Bu Neneng kemudian kembali ke dapur diikuti oleh Eisha Azera sang Mojang Bandung.
Sementara itu tinggalah lima orang di ruang tamu tersebut bersama Pak Ujang.
"Silakan, dicicipi pisang gorengnya. Ini pisang madu asli daerah sini," ujar Pak Ujang memersilakan untuk memakan pisang goreng yang telah tersaji di hadapan mereka.
Satu persatu dari mereka mulai mengambil pisang goreng tersebut dan memuji rasanya yang sangat enak.
"Ini pisang goreng yang luar biasa enak, Pak!" ujar Wilder memuji pisang goreng yang ia cicipi.
Setelah selesai menikmati teh dan pisang goreng. Hari masih sangat pagi, udara masih terasa dingin menusuk kulit.
"Sepertinya enak kalau jalan-jalan di sekitar sini," ucap Matteo yang matanya menatap ke arah jendela depan rumah.
"Ide bagus, Teo," ucap Stevi seketika, yang membuat Matteo tersenyum simpul.
Sebenarnya ia ingin sekali direspon oleh Claretta, Entah mengapa di mata Matteo, gadis itu begitu menarik. Sikap dingin dan wajahnya juga cantik.
Mereka lalu berpamitan untuk jalan-jalan di sekitar desa Cikajang, kecuali Stevi Agavia yang ingin membantu Bu Neneng di dapur.
Suasana pedesaan terasa sangat kental. Perpaduan antara warga yang ramah tamah disertai suasana kekeluargaan meski tak ada ikatan darah. Menciptakan keindahan dan kenyamanan tersendiri yang tak dapat digambarkan dengan untaian kata.
Pagi-pagi begini warga desa sudah mulai keluar rumah untuk pergi ke ladang ataupun ke kebun teh. Sehingga mereka berpapasan dengan anak-anak kota yang sedang jalan-jalan tersebut.

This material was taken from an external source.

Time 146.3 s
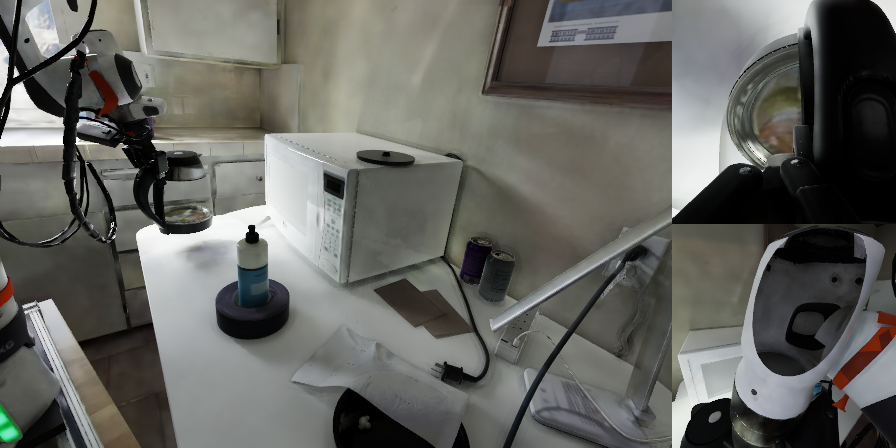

Itulah yang dirasakan Claretta dan kawan-kawannya saat berada di desa Cikajang itu. Setiap mereka bertemu dengan warga sini pasti disapa dengan ramah.
Membuat mereka betah berlama-lama disini apalagi hamparan ladang dan kebun teh, yang terlihat terawat dan subur membuat pemandangan disini begitu indah.
Ketika sedang asik berjalan-jalan sambil menikmati alam. Tiba-tiba mereka melihat sekerumunan anak kecil yang sedang asik berkumpul disertai tawa riang khas anak-anak di antara perkebunan tersebut.
Kemudian tanpa dikomando mereka pun segera menghampiri anak-anak tersebut. Setelah berada di antara mereka, Claretta dan yang lainnya memerhatikan apa yang sedang dilakukan para anak-anak usia sekolah dasar tersebut.
"Apa yang sedang kalian lakukan sepagi ini?" tanya Haiden penasaran.
"Membuat perangkap, Kak," ucap salah seorang anak.
Mereka nampak sibuk mengikat potongan bambu yang sudah diiris tipis sekali. Dibentuk seperti prisma untuk menangkap ikan.